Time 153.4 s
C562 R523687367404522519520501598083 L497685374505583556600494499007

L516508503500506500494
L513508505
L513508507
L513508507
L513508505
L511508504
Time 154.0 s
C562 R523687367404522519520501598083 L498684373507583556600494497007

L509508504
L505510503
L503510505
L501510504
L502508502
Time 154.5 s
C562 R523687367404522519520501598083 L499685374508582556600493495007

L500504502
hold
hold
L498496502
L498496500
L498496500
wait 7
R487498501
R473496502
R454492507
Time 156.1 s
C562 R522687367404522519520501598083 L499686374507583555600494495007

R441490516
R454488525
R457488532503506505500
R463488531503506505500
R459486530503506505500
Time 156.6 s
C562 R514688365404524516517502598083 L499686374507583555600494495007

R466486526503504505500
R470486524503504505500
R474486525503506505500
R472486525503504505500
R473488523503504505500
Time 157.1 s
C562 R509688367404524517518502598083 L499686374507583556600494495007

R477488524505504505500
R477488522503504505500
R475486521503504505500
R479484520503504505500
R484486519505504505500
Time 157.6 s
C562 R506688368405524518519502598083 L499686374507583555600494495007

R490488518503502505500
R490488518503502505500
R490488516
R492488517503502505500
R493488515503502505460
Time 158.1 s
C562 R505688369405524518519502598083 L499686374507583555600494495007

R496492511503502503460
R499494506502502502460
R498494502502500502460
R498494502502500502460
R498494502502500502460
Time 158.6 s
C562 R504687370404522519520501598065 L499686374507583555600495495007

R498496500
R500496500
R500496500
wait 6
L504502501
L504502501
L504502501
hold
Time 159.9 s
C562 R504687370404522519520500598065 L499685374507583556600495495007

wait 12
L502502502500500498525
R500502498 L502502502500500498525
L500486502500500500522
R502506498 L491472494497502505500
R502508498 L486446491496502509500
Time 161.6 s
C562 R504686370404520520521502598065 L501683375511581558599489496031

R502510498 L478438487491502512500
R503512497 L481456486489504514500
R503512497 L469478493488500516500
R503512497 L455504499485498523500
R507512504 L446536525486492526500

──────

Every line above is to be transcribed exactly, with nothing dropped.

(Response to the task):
Time 153.4 s
C562 R523687367404522519520501598083 L497685374505583556600494499007

L516508503500506500494
L513508505
L513508507
L513508507
L513508505
L511508504
Time 154.0 s
C562 R523687367404522519520501598083 L498684373507583556600494497007

L509508504
L505510503
L503510505
L501510504
L502508502
Time 154.5 s
C562 R523687367404522519520501598083 L499685374508582556600493495007

L500504502
hold
hold
L498496502
L498496500
L498496500
wait 7
R487498501
R473496502
R454492507
Time 156.1 s
C562 R522687367404522519520501598083 L499686374507583555600494495007

R441490516
R454488525
R457488532503506505500
R463488531503506505500
R459486530503506505500
Time 156.6 s
C562 R514688365404524516517502598083 L499686374507583555600494495007

R466486526503504505500
R470486524503504505500
R474486525503506505500
R472486525503504505500
R473488523503504505500
Time 157.1 s
C562 R509688367404524517518502598083 L499686374507583556600494495007

R477488524505504505500
R477488522503504505500
R475486521503504505500
R479484520503504505500
R484486519505504505500
Time 157.6 s
C562 R506688368405524518519502598083 L499686374507583555600494495007

R490488518503502505500
R490488518503502505500
R490488516
R492488517503502505500
R493488515503502505460
Time 158.1 s
C562 R505688369405524518519502598083 L499686374507583555600494495007

R496492511503502503460
R499494506502502502460
R498494502502500502460
R498494502502500502460
R498494502502500502460
Time 158.6 s
C562 R504687370404522519520501598065 L499686374507583555600495495007

R498496500
R500496500
R500496500
wait 6
L504502501
L504502501
L504502501
hold
Time 159.9 s
C562 R504687370404522519520500598065 L499685374507583556600495495007

wait 12
L502502502500500498525
R500502498 L502502502500500498525
L500486502500500500522
R502506498 L491472494497502505500
R502508498 L486446491496502509500
Time 161.6 s
C562 R504686370404520520521502598065 L501683375511581558599489496031

R502510498 L478438487491502512500
R503512497 L481456486489504514500
R503512497 L469478493488500516500
R503512497 L455504499485498523500
R507512504 L446536525486492526500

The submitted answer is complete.